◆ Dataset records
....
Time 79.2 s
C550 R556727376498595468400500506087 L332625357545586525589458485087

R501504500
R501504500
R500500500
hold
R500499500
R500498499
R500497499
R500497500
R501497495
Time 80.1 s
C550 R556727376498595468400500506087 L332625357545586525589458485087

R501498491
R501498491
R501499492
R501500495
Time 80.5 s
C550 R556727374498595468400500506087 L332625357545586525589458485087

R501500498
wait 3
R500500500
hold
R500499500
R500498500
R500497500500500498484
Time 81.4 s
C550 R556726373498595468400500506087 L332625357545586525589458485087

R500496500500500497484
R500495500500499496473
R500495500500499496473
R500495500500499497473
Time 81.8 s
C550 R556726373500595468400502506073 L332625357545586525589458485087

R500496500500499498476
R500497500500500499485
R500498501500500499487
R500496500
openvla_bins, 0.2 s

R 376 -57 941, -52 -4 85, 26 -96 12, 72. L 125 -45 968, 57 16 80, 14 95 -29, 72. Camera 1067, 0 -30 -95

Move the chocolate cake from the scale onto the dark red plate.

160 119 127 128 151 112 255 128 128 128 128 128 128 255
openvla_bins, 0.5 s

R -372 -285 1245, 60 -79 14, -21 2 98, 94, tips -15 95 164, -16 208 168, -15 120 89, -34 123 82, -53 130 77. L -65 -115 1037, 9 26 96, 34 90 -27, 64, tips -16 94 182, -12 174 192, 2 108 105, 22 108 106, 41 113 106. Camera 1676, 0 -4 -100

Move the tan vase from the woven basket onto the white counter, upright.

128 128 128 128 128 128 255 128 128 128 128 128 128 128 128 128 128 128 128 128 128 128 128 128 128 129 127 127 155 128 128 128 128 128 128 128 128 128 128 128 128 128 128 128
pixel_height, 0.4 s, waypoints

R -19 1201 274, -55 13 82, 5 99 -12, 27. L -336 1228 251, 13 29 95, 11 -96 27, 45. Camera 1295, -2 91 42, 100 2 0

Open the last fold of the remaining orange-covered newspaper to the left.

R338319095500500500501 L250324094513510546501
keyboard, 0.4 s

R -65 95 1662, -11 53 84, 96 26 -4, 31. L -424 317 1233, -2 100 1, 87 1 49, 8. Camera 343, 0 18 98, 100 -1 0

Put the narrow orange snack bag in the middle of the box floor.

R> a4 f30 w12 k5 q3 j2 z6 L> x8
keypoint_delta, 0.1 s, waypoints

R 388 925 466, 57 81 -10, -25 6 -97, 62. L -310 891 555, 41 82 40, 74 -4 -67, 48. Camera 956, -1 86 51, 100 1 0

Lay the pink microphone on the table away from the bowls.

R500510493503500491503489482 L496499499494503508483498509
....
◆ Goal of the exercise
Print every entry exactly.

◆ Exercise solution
Time 79.2 s
C550 R556727376498595468400500506087 L332625357545586525589458485087

R501504500
R501504500
R500500500
hold
R500499500
R500498499
R500497499
R500497500
R501497495
Time 80.1 s
C550 R556727376498595468400500506087 L332625357545586525589458485087

R501498491
R501498491
R501499492
R501500495
Time 80.5 s
C550 R556727374498595468400500506087 L332625357545586525589458485087

R501500498
wait 3
R500500500
hold
R500499500
R500498500
R500497500500500498484
Time 81.4 s
C550 R556726373498595468400500506087 L332625357545586525589458485087

R500496500500500497484
R500495500500499496473
R500495500500499496473
R500495500500499497473
Time 81.8 s
C550 R556726373500595468400502506073 L332625357545586525589458485087

R500496500500499498476
R500497500500500499485
R500498501500500499487
R500496500
openvla_bins, 0.2 s

R 376 -57 941, -52 -4 85, 26 -96 12, 72. L 125 -45 968, 57 16 80, 14 95 -29, 72. Camera 1067, 0 -30 -95

Move the chocolate cake from the scale onto the dark red plate.

160 119 127 128 151 112 255 128 128 128 128 128 128 255
openvla_bins, 0.5 s

R -372 -285 1245, 60 -79 14, -21 2 98, 94, tips -15 95 164, -16 208 168, -15 120 89, -34 123 82, -53 130 77. L -65 -115 1037, 9 26 96, 34 90 -27, 64, tips -16 94 182, -12 174 192, 2 108 105, 22 108 106, 41 113 106. Camera 1676, 0 -4 -100

Move the tan vase from the woven basket onto the white counter, upright.

128 128 128 128 128 128 255 128 128 128 128 128 128 128 128 128 128 128 128 128 128 128 128 128 128 129 127 127 155 128 128 128 128 128 128 128 128 128 128 128 128 128 128 128
pixel_height, 0.4 s, waypoints

R -19 1201 274, -55 13 82, 5 99 -12, 27. L -336 1228 251, 13 29 95, 11 -96 27, 45. Camera 1295, -2 91 42, 100 2 0

Open the last fold of the remaining orange-covered newspaper to the left.

R338319095500500500501 L250324094513510546501
keyboard, 0.4 s

R -65 95 1662, -11 53 84, 96 26 -4, 31. L -424 317 1233, -2 100 1, 87 1 49, 8. Camera 343, 0 18 98, 100 -1 0

Put the narrow orange snack bag in the middle of the box floor.

R> a4 f30 w12 k5 q3 j2 z6 L> x8
keypoint_delta, 0.1 s, waypoints

R 388 925 466, 57 81 -10, -25 6 -97, 62. L -310 891 555, 41 82 40, 74 -4 -67, 48. Camera 956, -1 86 51, 100 1 0

Lay the pink microphone on the table away from the bowls.

R500510493503500491503489482 L496499499494503508483498509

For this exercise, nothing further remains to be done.